この機械翻訳での“untimely”は、彼が一体何に対して「時機を失している」という意味なのだろうか。
それは恐らくこの現在の状況であり、敢えて言えば空気であろう。そしてその空気は彼以外の「何か」が作り出している。
その「何か」はその空間に流れている「縁起」のようなものだという事を強調すると、“untimely”は、「時機を失している」のではなく、「間」が悪かったのだというのである。
その時、何が何に対してというのではなく、ただ「縁起」が無かった。「空気」も「彼」もどちらが主でどちらが従だということは無く、二つの対象がその波長を合わせることがついぞ無かっただけである。
東洋の無常と言ってもいいだろう。それに対し西洋の言語では、分析的にどちらがどちらに対し時機を失したのか、その犯人を探るべくdetectiveであろうとする。何処までも。その罪はいつになっても許されることの無いinfernoの如く。

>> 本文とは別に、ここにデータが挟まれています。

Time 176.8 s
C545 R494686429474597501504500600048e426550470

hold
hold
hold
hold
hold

一方、「間」が悪いのは誰のせいでもない。繰り返すが、ただ縁がなかっただけである。そう考えれば執着に心が焼かれることも無い。気づいた方もおられようが、極めて仏教的である。
一方の“untimely”は“unlucky”でもある。ただ、運が悪かった。
運が悪いのと、間が悪いのでは何かが違う。運が悪いというのは、運が良い方が望ましかったのに、ということ。
しかし、間が悪いのは「間が良い」方が良かったのに、とは言わない。間が悪いのも運命であり、回避できたことでは無い。再び言うが、無常観である。

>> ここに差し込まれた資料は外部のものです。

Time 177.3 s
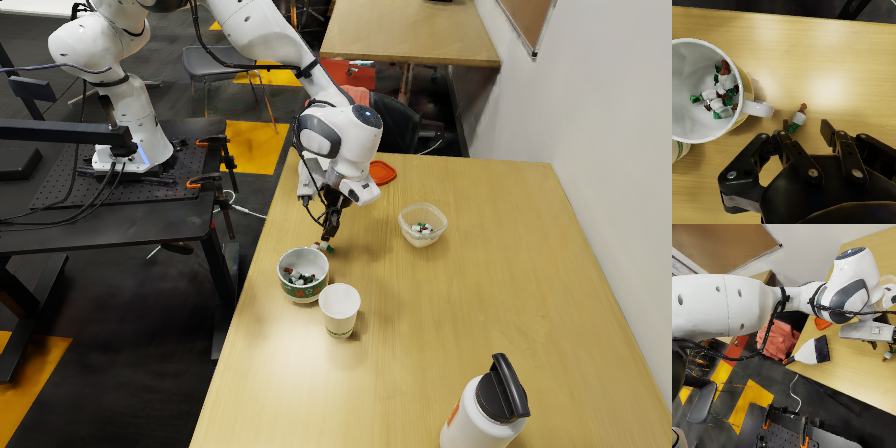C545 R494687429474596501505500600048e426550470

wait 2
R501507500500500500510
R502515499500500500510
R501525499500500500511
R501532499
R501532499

その「縁起」とは何か。言ってみれば、前世で決められていたことなのかも知れない。どこにも主体は見られない。ただ、ひとつのお芝居の如く代替不可能な流れの中の出来事である。
対極の「運の良し悪し」はどこまでも「良い」を目指し、努力を続けなければならない。
「彼は大発見をしたのだが、間が悪かった。」
“He discovered it very much, but was untimely.”
日本文・機械翻訳文どちらも残念な事ではあるが、前者は諦めをつけるしかなく、後者は時間さえ違っていればとの悔いが残る。
だからこそ、我々日本人は〈間の藝術〉、古典落語が身に染みる。諦念。